I would appreciate any suggestion that you may have about why this issue is there and how to fix it. I'm not an expert of Tensorflow, so maybe I'm just misjudging something (in case, forgive me!). I'll be glad to share more info as needed to help solve the problem. Thanks a lot :)


Solution

  • I finally came to the conclusion that the problem was into the line

    sliced_inputs = [tf.keras.layers.Lambda(lambda x: x[:, i])(layer_in) for i in range(instance_cnt)]
    

    which apparently does not work as expected (I'm running Tensorflow 2.4.0, but I got the same issue also with Tensorflow 2.5.0-nightly).
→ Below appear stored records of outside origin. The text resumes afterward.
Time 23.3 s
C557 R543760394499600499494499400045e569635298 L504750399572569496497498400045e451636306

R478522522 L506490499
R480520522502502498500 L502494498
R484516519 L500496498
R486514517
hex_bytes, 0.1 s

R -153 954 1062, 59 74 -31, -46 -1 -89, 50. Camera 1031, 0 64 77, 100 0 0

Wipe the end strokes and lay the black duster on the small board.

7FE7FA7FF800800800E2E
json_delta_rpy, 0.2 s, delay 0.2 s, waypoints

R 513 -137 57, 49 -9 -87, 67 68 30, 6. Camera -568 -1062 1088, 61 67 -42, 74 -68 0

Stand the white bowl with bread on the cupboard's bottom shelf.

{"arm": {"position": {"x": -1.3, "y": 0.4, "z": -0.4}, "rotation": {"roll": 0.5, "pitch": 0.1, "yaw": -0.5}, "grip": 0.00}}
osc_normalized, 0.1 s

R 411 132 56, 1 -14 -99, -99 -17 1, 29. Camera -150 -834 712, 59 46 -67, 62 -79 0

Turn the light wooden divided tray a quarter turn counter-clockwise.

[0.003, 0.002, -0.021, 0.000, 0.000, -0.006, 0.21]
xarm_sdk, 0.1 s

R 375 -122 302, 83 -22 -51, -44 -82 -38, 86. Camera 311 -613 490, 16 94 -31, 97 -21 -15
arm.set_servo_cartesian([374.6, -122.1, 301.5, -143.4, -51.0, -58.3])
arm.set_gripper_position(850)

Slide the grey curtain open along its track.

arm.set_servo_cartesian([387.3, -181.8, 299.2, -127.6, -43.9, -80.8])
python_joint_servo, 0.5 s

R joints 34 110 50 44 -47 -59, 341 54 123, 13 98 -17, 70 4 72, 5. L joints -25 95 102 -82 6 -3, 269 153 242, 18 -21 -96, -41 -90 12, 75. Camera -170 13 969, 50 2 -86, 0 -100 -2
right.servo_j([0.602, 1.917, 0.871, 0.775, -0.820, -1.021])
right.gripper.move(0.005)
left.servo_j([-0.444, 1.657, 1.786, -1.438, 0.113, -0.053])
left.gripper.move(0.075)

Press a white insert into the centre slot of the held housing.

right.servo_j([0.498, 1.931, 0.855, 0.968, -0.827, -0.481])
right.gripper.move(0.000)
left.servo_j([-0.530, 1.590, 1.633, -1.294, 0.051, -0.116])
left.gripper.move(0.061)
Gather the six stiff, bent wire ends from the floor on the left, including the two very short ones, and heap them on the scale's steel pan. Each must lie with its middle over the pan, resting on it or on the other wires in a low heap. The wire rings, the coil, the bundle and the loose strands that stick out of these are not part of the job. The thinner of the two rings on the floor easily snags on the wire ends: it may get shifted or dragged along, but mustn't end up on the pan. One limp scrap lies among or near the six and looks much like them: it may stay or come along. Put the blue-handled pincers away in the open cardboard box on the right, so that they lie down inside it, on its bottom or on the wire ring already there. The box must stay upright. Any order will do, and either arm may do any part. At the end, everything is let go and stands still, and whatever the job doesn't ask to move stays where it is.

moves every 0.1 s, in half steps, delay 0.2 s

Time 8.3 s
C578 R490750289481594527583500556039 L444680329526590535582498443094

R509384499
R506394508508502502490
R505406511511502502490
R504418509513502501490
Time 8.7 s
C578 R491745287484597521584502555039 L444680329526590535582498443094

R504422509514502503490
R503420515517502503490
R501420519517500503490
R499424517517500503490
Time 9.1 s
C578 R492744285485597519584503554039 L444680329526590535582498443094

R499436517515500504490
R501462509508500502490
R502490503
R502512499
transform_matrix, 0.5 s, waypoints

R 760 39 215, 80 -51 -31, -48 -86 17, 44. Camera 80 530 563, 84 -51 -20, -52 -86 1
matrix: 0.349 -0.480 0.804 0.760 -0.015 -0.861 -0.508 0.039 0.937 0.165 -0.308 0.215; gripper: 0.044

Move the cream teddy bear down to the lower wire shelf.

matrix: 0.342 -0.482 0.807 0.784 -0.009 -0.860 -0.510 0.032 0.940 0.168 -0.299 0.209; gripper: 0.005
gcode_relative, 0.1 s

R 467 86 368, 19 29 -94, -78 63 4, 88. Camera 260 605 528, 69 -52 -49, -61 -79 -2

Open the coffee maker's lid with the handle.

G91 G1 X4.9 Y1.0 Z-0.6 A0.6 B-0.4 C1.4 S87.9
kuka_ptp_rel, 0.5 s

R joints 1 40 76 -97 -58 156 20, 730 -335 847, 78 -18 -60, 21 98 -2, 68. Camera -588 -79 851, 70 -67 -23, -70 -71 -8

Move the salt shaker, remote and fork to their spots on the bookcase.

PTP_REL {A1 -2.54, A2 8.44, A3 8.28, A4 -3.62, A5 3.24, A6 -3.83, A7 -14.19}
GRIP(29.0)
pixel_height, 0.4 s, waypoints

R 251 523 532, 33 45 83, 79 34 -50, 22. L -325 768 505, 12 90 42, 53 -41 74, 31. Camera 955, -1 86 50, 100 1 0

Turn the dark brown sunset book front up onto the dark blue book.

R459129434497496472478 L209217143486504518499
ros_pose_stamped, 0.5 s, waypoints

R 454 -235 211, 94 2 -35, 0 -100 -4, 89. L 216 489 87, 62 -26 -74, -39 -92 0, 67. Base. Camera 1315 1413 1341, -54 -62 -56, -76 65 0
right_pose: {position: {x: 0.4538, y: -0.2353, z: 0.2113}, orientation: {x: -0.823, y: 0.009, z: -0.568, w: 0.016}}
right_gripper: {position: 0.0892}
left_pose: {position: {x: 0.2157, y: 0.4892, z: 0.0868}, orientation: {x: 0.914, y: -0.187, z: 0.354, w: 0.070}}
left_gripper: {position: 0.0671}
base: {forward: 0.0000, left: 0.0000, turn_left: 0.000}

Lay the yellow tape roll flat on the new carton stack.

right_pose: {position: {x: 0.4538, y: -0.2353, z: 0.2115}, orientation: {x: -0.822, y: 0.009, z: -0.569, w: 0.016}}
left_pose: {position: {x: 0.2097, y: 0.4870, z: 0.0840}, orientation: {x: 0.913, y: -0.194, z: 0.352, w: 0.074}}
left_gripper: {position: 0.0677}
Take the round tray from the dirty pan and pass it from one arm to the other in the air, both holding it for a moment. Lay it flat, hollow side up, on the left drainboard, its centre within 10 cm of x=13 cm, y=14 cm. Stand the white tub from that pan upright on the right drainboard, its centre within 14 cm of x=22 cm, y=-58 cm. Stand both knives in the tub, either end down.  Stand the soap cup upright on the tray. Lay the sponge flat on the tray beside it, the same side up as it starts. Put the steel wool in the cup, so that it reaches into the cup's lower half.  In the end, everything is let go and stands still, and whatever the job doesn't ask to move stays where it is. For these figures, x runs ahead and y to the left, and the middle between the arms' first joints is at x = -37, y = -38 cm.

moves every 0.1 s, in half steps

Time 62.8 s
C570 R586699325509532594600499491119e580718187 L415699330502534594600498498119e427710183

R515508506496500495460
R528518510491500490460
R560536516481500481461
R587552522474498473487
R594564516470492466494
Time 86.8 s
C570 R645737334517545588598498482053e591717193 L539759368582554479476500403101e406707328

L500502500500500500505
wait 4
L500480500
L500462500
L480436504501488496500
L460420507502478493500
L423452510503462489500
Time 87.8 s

I just substituted the Lambda layer with a custom layer that does exactly the same thing, i.e.

    class Slicer(keras.layers.Layer):
        def __init__(self, i, **kwargs):
            self.i = i
            super(Slicer, self).__init__(**kwargs)
    
        def call(self, inputs, **kwargs):
            return inputs[:, self.i]
    

    which I then used in the _branch_execute() function just like this

    def _branch_execute(self, layer_in: keras.layers.Layer, sublayer: [keras.layers.Layer, Callable], **args) -> keras.layers.Layer:
        instance_cnt = layer_in.shape[1]
        sliced_inputs = [Slicer(i)(layer_in) for i in range(instance_cnt)]
        branch_layers = [sublayer(**{**{'layer_in': sliced_inputs[i]}, **args}) for i in range(instance_cnt)]
        expand_layer = tf.keras.layers.Lambda(lambda x: K.expand_dims(x, axis=1))
        expanded_layers = [expand_layer(branch_layers[i]) for i in range(instance_cnt)]
        concated_layer = tf.keras.layers.Concatenate(axis=1)(expanded_layers)
        return concated_layer
    

    I'm not sure if this is the best option to solve the problem, but it seems pretty neat and it works well.

    Since this is probably an unexpected behavior of the Lambda layer, I'll be opening an issue on the Tensorflow github and post here the reply for reference.